View Single Post
Old 06-13-2009, 06:51 PM   #9
BengalMan
Have My Own Room
 
BengalMan's Avatar
 
Join Date: Oct 2008
First Name: Ian
Location: Cincinnati, OH
Posts: 1,280
Trading: (10)
Cohiba
BengalMan will become famous soon enoughBengalMan will become famous soon enough
Default Re: Dry aged prime Ribeye tonight

Quote:
Originally Posted by mojo65 View Post
Please share the method ....Thanks!
Its actually very easy. This method works best with NY strips and ribeyes, preferably about 1.5 inches thick. Take the steak and let it sit out for about an hour so it gets room temp. Then rub a little extra virgin oliva oil on each side along with any seasoning that you'd like. I use Montreal Steak Seasoning. Be sure there is a thin coat of oil on the whole surface of both sides of the steak.
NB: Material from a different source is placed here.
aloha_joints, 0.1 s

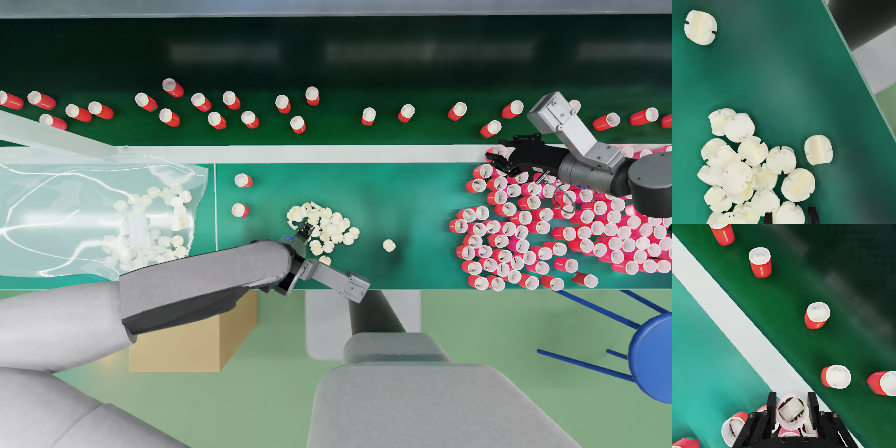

Turn your oven on 500 degrees, put the rack on the 2nd lowest setting and put the skillet in the oven. Let the oven pre-heat for 15 minutes WITH the skillet inside of it. While it's preheating, turn your biggest stove top burner on high and preheat that. After 15 minutes, remove the skillet from the stove CAREFULLY (it will be very hot, use two oven mitts) and immediately place it on the stove top burner. Immediately put the steak onto the skillet. Sear one side for 35 seconds, flip it, sear the other side for 35 seconds. Immediately take the skillet and put it back in the 500 degree oven for 2 minutes. After 2 minutes, open the oven and flip the steak without removing the skillet using tongs (do not puncture the steak!). Let it cook for another 2 - 2.5 minutes and remove the skillet. Using tongs, place the steak on a piece of tinfoil. Loosely wrap the tinfoil around the steak making a little pouch and let it sit for 2-4 minutes. At that point, pick the steak up with tongs, put it on a plate, pour the juice from the foil back onto it and enjoy! You've just cooked a perfect medium rare steak in roughly 5 minutes.

I suggest using dry aged choice ribeyes or strips at least. If you can get prime steaks, it will be that much better. If you use a basic select cut, you may run the risk of over cooking or drying it out.